1. A first zinc-plated steel material having a first base material, a first zinc plating layer formed on the first base material and containing zinc, and a first film formed on the first zinc plating layer, wherein at least one of urethane resin, acrylic resin, polyurethane resin, and polyester resin is included as an adhesion-enhancing resin in the film-forming component, An adhesive layer disposed on the first coating of the first galvanized steel material, A second zinc-plated steel material comprising: a second base material; a second zinc-plated layer formed on the second base material and containing zinc; and a second film formed on the second zinc-plated layer, wherein at least one of urethane resin, acrylic resin, polyurethane resin, and polyester resin is included as the adhesion-enhancing resin in the film-forming component, and which is superimposed on the first zinc-plated steel material and in contact with the adhesive layer, A joining material that mechanically joins the first galvanized steel material and the second galvanized steel material while penetrating the first galvanized steel material and the second galvanized steel material, A joining structure for galvanized steel materials, comprising the following features.

2. Each of the first and second coatings contains the acrylic resin and zirconium as the adhesion-improving resin.
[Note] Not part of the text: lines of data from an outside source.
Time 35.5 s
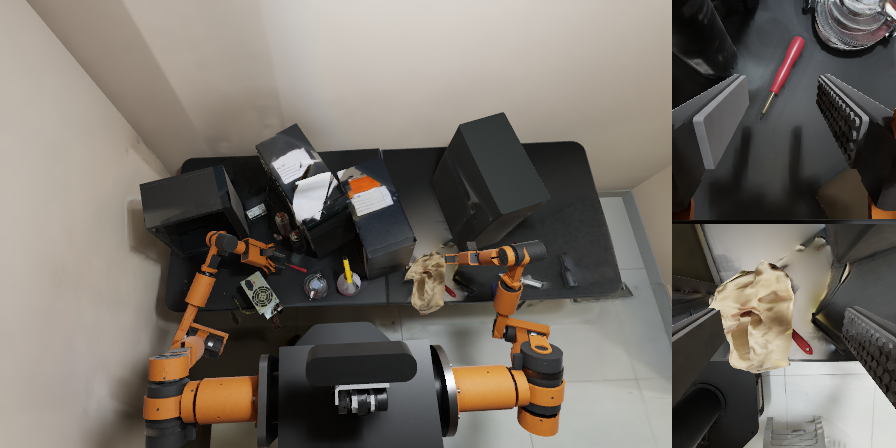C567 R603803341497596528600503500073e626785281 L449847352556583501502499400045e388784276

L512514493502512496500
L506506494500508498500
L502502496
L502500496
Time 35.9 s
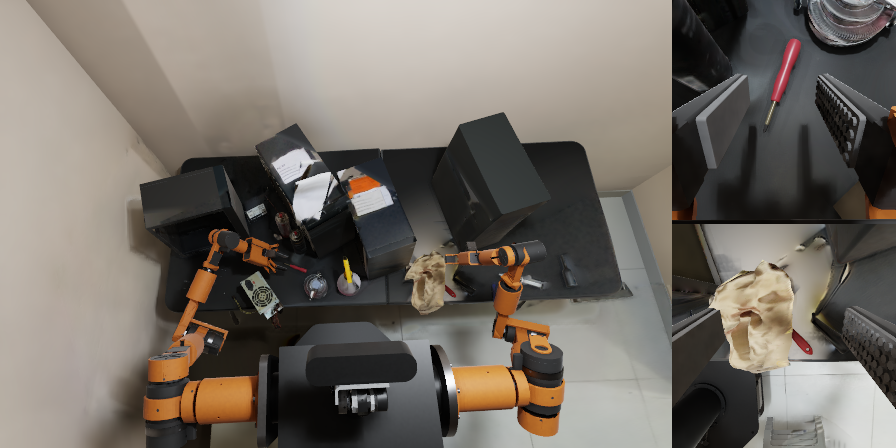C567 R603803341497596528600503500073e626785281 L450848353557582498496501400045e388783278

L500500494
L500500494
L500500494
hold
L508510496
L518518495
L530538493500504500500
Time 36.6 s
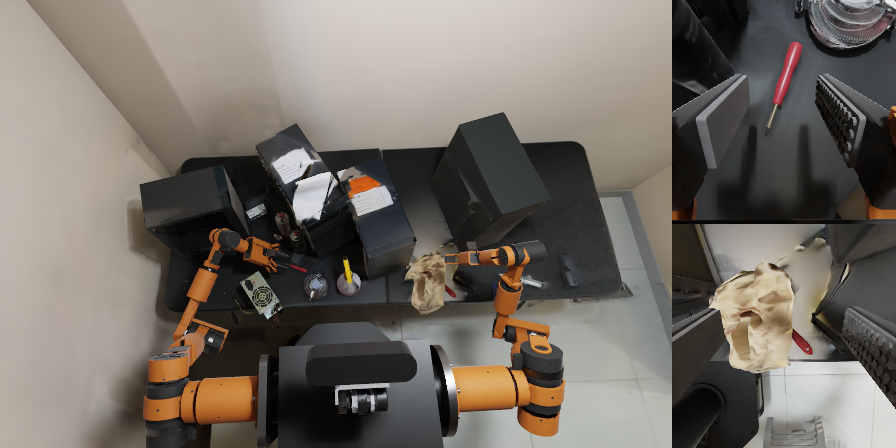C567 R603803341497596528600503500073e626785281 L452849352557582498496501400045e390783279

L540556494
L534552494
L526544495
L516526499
In the cross-section of the first film, the area ratio of the acrylic resin is 80 to 100 area%, in the region from the first surface to 1 / 5 of the film thickness, and in the cross-section of the second film, the area ratio of the acrylic resin is 80 to 100 area%, In each of the following regions, the area ratio of the acrylic resin is 5 to 50 area%, the first central region of the first film consists of a region from the center of the first film thickness toward the first surface and a region from the center of the first film thickness toward the first zinc plating layer and the second central region of the second film consists of a region from the center of the second film thickness toward the second surface and a region from the center of the second film thickness toward the second zinc plating layer and the area ratio of the acrylic resin is 5 to 50 area%, The joining structure for galvanized steel materials according to claim 1.

3. The adhesion-enhancing resin contained in the first film and the adhesion-enhancing resin contained in the second film are both acrylic resins. The adhesive of the aforementioned adhesive layer is an acrylic adhesive. The joining structure for galvanized steel materials according to claim 1 or 2.

4. The yield strength of at least one of the first galvanized steel material and the second galvanized steel material is 500 [MPa] or more. The joining structure for galvanized steel materials according to claim 1 or 2.